第4楽章。テレビ番組などで「録画したものを逆再生する」企画あるでしょう。食事のシーンだったら「次々と口から食物が取り出されて、皿の上に綺麗に盛られた料理が出来上がる」という。小泉さんの断頭台への行進はまさに逆再生の音楽でした。断頭後、残存意識下で事の次第を思い返す荘厳な生首。弦楽器と木管が努めて冷たい音色を出しつつ、金管の力強さで死せる者の生命力を。最後に「ああそうだ、オレ死んでたんだった」と思い直してもう一度首が飛んで終わり。斬首 ― 切断された人間の頭部は意識を有するか(閲覧注意)。
第5楽章。ここまでで主要なものはすでに終わっていたかのような、長いエピローグのような、実に落ち着いた演奏。センチュリーの総力で作り上げる凱歌のようにすら聞こえる美しさを感じる。素早いパッセージも流れるように歌い上げる木管・弦楽器、疲れも見せず小泉さんの要求する輝かしさを演出する金管、生きのよい爆発力を存分に見せる打楽器、瞬間瞬間の表情の急変と奥行きの違いを鮮やかに表現しつくして終わりました。
大植/大フィルとは似ても似つかない演奏なのが嬉しいじゃござんせんか。京都・奈良という古都を含んで様々な文化を享受し育んできた大阪という世界第11位の経済圏と人口を誇る都市圏での出来事だと思えば、当然と言えば当然・・・。いろいろ理屈をいう人が居るけれど、金だねえ、結局は。

事務局長を含め多くの裏方さんが今定期で去ります。何人かの楽団員も去ります。熱くなりすぎるコンマス、ナンディの横で一人冷静で居続けてくれた第1ヴァイオリン次席奏者の尾崎さんもです。

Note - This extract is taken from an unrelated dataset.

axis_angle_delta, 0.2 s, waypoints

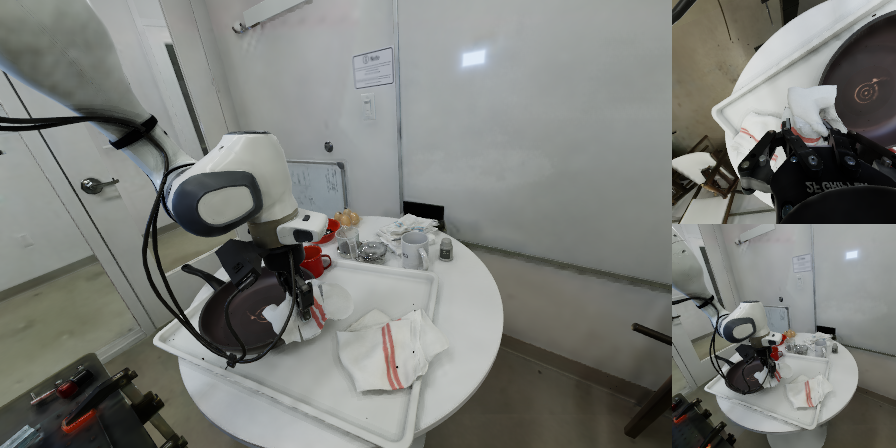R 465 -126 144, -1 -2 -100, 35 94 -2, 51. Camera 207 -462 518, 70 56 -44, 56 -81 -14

何人かの団員が涙を浮かべて尾崎さんと握手していたのが悲しかった。移籍先が京響、しかも岡さん亡くなられて空席のままのアシコンですからおぢさん的にはあんま変わらないけども・・・。去られる皆様方、本当にいままでありがとうございました。とにかくお元気で。センチュリーが元気でいられるかどうかは確約し難いのがもどかしいですが。

ところで。相変わらず情報量が少なく売る気の見えない演奏会チラシ(大フィルの短冊型よりはマシだが)に挟まって、創立20周年記念誌の原稿募集~あなたとつくる 大阪センチュリー交響楽団創立20周年記念誌~のチラシ。何もこの状況でやらんでも。ふたを開けたら罵詈雑言の山で目も当てらんねぇようなことにならなきゃええんですが。興味のあるセンチュリーファンの方は是非応募してあげてください・・・って他人事(笑)。